Poco a poco, y con su habitual maña propagandística, el independentismo autonomista ha conseguido convertir a los presos políticos en moneda de cambio de la segunda transición española mientras los líderes catalanes normalizan las negociaciones en la prisión con Podemos para demostrar a su electorado que otra España se posible. Bajo una apariencia de tensión, el vodevil funciona para todo el mundo: a Esquerra ya le va bien ampliar la base (puf) de Pablo Iglesias en Catalunya para ir preparando el caldo de un futuro tripartito. El espacio convergente, por otra parte, tiene las mismas ansias de sellar un nuevo pacto de coexistencia con el Estado, pero la moderación de los republicanos hacia la tercera vía ya les va bien a Torra-Puigdemont para fingirse más radicales. A Sánchez también le prueba tener a la secretaria de visita en Lledoners: los jueces podrán condenar a los presos políticos a penas durísimas, pero él siempre tendrá la carta del indulto y, por tanto, de la rendición indepe.

Es realmente instructivo comprobar cómo la coacción de los carceleros españoles tiene un lenguaje prácticamente gemelo del chantaje emocional con que los presos están tomando el pelo a la tribu. Hace pocos días, Jaume Asens admitía que la aprobación de los presupuestos de Sánchez-Iglesias facilitaría un clima de distensión que ayudaría a repensar las condenas. A fuego muy lento, los presos políticos van adquiriendo el status que hasta ahora habíamos tenido los ciudadanos de Catalunya: puedes negociar conmigo, dice el Estado, pero recuerda que si no me apruebas lo de la pasta tú y tu familia quizás tendréis problemas. Es el argumento de la mafia, ya lo sabíamos, pero hábilmente normalizado para que acabe pareciendo que España nos hace un favor liberándonos a los políticos. Ha hecho falta tener al Govern de la Generalitat en prisión para que se manifieste cómo negocia el kilómetro cero: en una próxima vida, ya nos lo podríamos ahorrar.

Por fortuna, no todo el mundo está jugando a la farsa con la misma cuota de cinismo. Desde hace tiempo, Jordi Cuixart se ha negado a hacer de moneda de cambio de esta segunda transición al autonomismo, y la posición del presidente de Òmnium no es solo una cuestión de oportunismo político ni de aspiraciones presidenciales (que también): diría que Cuixart, a diferencia de Jordi Sànchez-Madí, fue de los pocos líderes que creía honestamente en ganar el referéndum del 1-O y en no convertir la votación en una mera forma de presionar al Estado. Cuixart ha entendido que el problema del independentismo no ha sido de ideales ni de hojas de ruta, sino de medias verdades y líderes miedosos. Mientras Junqueras reza el padre nuestro para que Dios lo convierta en el nuevo Pujol y Puigdemont sueña en ser Tarradellas, Cuixart toma notas y va madurando el futuro. En las mesas de negociación de Lledoners ni está ni se lo espera.

Todos los procesos de rendición tienen su particular nomenclatura. Si hace meses se acostumbraba a escarnecer a los partidarios de la vía unilateral con el adjetivo de hiperventilados, ahora el procesismo se sacude la crítica llamando puros a los secesionistas que no comulgamos con la negociación de los presupuestos con los carceleros españoles, por simpáticos muy que sean. Claudicar también produce purgas de los disidentes, y esta semana veíamos cómo Maria Vila era expulsada de las tertulias de Catalunya Ràdio por simples motivos políticos.
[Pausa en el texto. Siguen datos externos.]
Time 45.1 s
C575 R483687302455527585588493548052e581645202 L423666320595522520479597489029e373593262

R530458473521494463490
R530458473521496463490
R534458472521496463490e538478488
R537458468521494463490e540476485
El nivel de degradación, con respecto a discurso y pluralidad, llegará muy pronto a cuotas soviéticas y, aparte de retratar a todo el mundo, creará espacios de renovación política interesantes. No sé cuándo llegará la buena nueva, pero está bien claro que la población ya está harta de tragarse mentiras. Si los imperios más poderosos han caído, imaginad estos aficionados.